14. A process according to one of claims 1 or 6 through 13, wherein the chips of lignocellulosic material are softwood chips, in particular spruce chips and the bleaching sequence comprises one or two bleaching steps in total, said bleaching steps using hydrogen peroxide for bleaching.

15. A process according to claim 14, wherein the bleaching sequence comprises one bleaching step in total, said bleaching step using magnesium oxide or hydroxide as base and being preceded by a complexing treatment.

16. A process according to claim 14 or 15, wherein during bleaching with hydrogen peroxide a water-soluble silicate is used as stabilizer.

17. A process according to claim 14, wherein the bleaching sequence comprises two bleaching steps in total, said bleaching steps being separated by an acid treatment at elevated temperature.

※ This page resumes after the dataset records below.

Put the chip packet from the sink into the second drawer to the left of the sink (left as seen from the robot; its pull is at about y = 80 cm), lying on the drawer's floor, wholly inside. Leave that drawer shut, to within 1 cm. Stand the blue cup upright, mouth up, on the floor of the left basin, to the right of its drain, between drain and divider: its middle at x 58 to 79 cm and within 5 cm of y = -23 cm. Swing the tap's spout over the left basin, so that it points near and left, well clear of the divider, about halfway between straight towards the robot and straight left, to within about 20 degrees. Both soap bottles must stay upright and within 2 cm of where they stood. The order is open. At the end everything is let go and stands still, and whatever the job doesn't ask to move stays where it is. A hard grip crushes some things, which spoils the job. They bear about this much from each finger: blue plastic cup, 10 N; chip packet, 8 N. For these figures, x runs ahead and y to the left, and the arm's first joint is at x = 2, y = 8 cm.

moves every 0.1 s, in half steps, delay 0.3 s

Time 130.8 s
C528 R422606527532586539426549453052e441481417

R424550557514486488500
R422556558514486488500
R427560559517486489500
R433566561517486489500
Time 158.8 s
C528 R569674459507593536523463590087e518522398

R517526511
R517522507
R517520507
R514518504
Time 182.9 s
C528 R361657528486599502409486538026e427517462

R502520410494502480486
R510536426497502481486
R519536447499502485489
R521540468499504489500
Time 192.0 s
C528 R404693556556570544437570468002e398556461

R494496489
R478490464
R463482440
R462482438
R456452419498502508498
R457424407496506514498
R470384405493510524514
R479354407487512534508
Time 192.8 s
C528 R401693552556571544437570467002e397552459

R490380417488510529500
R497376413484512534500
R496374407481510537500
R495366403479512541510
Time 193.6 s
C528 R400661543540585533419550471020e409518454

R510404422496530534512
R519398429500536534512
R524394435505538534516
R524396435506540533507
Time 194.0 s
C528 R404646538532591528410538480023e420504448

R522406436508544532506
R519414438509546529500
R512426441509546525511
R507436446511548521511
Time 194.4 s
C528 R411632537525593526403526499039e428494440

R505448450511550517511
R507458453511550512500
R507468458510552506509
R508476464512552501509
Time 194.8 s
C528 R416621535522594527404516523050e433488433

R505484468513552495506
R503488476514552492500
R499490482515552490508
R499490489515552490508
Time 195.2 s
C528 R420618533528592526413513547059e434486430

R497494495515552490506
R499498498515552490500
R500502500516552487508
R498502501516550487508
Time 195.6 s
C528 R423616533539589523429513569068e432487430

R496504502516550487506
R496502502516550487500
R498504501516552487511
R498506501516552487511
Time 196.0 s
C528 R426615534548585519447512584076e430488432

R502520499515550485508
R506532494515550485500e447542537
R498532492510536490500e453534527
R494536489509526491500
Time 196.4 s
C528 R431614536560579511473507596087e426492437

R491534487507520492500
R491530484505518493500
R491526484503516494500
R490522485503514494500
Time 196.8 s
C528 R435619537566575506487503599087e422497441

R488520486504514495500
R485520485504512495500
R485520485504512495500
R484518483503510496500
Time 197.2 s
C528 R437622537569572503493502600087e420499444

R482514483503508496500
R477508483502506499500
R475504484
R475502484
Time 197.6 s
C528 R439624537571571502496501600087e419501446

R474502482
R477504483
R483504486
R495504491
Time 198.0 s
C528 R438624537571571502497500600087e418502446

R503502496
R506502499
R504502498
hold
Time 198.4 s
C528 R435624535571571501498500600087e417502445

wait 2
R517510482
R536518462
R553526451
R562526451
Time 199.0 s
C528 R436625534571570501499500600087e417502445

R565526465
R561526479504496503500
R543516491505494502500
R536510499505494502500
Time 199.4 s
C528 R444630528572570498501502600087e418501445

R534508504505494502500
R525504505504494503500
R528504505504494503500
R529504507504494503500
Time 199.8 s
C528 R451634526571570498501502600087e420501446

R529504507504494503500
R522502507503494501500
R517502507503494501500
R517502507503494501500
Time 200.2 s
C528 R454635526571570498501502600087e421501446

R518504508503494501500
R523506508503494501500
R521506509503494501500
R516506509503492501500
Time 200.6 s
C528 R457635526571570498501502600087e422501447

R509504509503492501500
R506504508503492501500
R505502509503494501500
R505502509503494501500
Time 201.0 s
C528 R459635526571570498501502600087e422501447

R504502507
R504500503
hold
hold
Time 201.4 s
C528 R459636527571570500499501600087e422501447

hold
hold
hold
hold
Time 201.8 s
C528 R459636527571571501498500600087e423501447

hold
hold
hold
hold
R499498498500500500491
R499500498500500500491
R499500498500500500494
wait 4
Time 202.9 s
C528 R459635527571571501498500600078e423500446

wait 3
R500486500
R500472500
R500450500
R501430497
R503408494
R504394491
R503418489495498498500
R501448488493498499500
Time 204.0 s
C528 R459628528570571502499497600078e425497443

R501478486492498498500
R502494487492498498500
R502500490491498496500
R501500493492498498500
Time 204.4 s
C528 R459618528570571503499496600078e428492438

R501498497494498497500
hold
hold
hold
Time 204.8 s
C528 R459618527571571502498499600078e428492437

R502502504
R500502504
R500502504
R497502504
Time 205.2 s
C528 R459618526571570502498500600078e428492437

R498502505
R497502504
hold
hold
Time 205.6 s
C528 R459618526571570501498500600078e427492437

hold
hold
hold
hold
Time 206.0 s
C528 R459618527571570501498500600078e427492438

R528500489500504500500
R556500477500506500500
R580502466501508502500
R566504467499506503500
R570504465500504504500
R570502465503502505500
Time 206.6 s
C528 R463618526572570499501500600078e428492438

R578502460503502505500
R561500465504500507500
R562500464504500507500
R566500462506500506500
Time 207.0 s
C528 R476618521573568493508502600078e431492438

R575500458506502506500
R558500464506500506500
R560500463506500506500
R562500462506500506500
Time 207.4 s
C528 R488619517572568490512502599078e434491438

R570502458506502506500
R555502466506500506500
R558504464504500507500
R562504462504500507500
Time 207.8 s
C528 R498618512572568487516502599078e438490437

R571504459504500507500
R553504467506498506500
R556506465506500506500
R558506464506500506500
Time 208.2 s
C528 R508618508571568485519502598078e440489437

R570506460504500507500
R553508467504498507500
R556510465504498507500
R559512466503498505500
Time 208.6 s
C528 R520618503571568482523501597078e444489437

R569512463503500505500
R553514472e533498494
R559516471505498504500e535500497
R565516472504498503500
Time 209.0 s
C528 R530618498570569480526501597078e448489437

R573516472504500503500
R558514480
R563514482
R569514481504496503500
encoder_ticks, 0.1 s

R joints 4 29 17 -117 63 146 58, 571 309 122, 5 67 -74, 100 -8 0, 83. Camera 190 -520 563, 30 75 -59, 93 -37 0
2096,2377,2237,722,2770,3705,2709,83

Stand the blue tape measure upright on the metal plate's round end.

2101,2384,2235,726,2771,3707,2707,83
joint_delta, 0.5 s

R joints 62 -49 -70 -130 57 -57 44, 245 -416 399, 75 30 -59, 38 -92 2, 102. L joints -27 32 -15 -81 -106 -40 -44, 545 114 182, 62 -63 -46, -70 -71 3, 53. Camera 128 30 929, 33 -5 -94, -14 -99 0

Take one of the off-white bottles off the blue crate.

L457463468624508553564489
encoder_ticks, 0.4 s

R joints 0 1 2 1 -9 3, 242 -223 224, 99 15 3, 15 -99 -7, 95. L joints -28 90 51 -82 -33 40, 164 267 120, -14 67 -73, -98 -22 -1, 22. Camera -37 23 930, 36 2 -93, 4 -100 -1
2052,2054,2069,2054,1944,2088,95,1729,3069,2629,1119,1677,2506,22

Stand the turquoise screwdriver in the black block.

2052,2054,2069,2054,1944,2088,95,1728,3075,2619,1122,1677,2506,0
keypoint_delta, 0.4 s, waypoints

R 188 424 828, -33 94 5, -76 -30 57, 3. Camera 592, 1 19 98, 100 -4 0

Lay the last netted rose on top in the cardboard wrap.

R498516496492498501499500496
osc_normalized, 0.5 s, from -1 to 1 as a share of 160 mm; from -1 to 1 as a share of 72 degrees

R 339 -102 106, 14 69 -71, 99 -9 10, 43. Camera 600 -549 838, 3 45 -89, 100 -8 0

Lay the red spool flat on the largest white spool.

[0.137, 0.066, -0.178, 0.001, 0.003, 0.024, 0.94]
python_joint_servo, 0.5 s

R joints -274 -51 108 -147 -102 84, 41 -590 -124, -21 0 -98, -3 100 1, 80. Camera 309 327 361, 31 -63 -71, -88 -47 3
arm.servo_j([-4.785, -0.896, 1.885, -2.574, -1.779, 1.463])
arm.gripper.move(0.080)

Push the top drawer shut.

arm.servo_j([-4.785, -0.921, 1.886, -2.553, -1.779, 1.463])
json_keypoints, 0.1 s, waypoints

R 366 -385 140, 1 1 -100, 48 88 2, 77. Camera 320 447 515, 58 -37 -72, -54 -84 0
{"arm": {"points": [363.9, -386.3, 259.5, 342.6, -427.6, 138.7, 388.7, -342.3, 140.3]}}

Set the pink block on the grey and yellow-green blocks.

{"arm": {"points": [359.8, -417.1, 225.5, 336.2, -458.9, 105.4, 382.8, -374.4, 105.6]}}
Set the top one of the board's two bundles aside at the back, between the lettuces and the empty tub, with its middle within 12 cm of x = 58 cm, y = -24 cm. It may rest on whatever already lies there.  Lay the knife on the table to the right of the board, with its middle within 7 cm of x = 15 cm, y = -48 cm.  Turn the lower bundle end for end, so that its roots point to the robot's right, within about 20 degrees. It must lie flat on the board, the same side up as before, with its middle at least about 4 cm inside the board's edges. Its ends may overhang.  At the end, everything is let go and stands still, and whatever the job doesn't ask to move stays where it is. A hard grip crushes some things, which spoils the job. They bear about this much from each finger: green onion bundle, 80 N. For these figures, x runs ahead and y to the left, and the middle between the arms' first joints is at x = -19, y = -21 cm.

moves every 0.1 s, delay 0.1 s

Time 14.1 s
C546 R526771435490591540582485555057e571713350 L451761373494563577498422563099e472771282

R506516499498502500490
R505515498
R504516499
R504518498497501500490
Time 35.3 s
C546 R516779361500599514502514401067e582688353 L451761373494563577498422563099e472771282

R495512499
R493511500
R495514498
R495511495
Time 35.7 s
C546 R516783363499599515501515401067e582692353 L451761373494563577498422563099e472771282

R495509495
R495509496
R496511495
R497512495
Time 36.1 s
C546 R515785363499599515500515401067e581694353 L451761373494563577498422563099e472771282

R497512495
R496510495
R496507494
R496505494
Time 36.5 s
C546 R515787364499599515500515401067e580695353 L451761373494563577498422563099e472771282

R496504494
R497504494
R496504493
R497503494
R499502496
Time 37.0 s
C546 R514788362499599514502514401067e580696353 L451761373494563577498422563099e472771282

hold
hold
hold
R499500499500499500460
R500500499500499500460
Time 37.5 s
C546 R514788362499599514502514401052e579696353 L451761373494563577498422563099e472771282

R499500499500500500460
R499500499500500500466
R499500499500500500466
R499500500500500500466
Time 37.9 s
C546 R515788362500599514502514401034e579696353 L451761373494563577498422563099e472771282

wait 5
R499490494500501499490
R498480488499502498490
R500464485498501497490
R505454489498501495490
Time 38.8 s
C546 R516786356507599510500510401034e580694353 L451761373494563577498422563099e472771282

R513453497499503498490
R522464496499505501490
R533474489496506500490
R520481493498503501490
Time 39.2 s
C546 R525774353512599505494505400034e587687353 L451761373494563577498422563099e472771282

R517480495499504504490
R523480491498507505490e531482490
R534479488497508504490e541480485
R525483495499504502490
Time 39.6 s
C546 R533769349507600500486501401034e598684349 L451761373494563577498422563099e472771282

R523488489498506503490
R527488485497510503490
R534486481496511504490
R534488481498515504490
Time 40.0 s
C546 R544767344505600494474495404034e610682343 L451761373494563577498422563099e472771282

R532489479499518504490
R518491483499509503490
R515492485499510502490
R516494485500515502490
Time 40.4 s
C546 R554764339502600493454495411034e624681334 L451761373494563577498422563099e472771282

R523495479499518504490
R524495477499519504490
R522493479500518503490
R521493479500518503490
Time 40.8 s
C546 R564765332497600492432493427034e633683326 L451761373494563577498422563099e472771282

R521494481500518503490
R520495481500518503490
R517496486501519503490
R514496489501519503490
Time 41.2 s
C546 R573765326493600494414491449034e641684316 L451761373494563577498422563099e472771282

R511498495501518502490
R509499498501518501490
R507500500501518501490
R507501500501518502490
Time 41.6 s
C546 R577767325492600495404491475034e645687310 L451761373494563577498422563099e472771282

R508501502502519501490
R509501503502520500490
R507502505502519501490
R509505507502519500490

18. A process according to one of claims 1 or 6 through 13, wherein the chips of lignocellulosic material are hardwood chips, in particular beech chips and the bleaching sequence comprises only one bleaching step in total, said bleaching step using hydrogen peroxide for bleaching.

19. A process according to claim 18, wherein said bleaching step is preceded by a complexing treatment.

20. A chemical pulp, obtainable by a sulfite pulping process and subsequent chlorine-free bleaching, characterized in that it has a degree of brightness of at least 83% ISO and a test sheet produced after beating the pulp (freeness of 25°SR according to DIN-ISO 5267/1) has a strength, expressed as breaking length (measured according to Zellcheming V/12/57), of least 4 km.

21. A chemical pulp according to claim 20, wherein the pulp has a degree of brightness of more than 86% ISO.

22. A chemical pulp according to claim 20 or 21, wherein the pulp is a softwood pulp, in particular spruce pulp and has a breaking length of at least 5.5 km.

23. A chemical pulp according to claim 20 or 21, wherein the pulp is a hardwood pulp, in particular beech pulp and has a breaking length of at least 4 km.

24. A chemical pulp according to claim 20 or 21, wherein the pulp has a kappa number of between 10 and 29.

25. A chemical pulp according to claim 20, 21 or 22, wherein the pulp is a softwood pulp, in particular spruce pulp and has a kappa number of between 15 and 20.

26. A chemical pulp according to claim 20, 21 or 23, wherein the pulp is a hardwood pulp, in particular beech pulp and has a kappa number of between 12 and 18.

27. A chemical pulp according to any of the claims 20 through 26, wherein it is subjected to a beating step following bleaching.

28. A paper or nonwoven prepared from a chemical pulp according to any of the claims 20 through 27.

29. A paper according to claim 28 which is tissue paper.